Thursday, July 15, 2010

man and nature


garden pals

It appears the carrot is much more excited about this relationship than the beet. What was the beet hoping for? Meanwhile, my daughter is writing a letter to my sister's dog, and if I'm a good mommy, I won't neglect to mail it, and if the dog is a good doggie, she'll write back.

Wednesday, July 14, 2010

winding, unwinding



Do my gourd flowers bore you out of your gourd? The buds unfurling are choreography to me - twist, point, flare, flair! (stuff, broil....) The meandering spirals of tendrils that support the plant by weaving themselves around the neighboring plants have me wrapped around their fingers. Now if only it would produce a gourd - so far I see no sign of any developing fruits even after the flowers fall off. I suppose I'll have to make a maraca out of a tin can.

Monday, July 12, 2010

curiosity

My daughter harvested this at the Children's Garden at the Brooklyn Botanic Garden. The slogan over the doorway at the Children's Garden comes from Mary Howitt: "He is happiest who hath power to gain wisdom from a flower." No wonder Buddha found the Boddhi Tree to help him dispel delusion. As for this radish, I am attempting a translation.

Friday, July 9, 2010

views






At the Delaware shore, my mother-in-law didn't know what the very large bird she'd seen looking in the bathroom window was. I told her it must have been a crow but she seemed unconvinced. Later I saw it too, clearly not a crow. Not a grackle, a starling, a raven.
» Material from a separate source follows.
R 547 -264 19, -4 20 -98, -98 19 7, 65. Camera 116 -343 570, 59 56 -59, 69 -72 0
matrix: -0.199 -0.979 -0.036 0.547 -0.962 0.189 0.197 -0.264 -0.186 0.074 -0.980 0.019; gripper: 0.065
Everyone who used that 2nd floor bathroom encountered the vulture peering in the window or strutting around the adjacent rooftop. It started to seem like one of the family, and happily, no one mentioned Edgar Allen Poe. Not that I have anything against him, but he no more invented or defined birds of somber feathers than Proust invented or defined memory.

Tuesday, July 6, 2010

yellow to purple



For a while people were speaking in colors, but then some got annoyed. What I loved about it was that, for a fragment of a second, it boosted the mind of pure, immediate awareness up above all the internal voices arguing in favor of one interpretation or another. There is no presumption in color.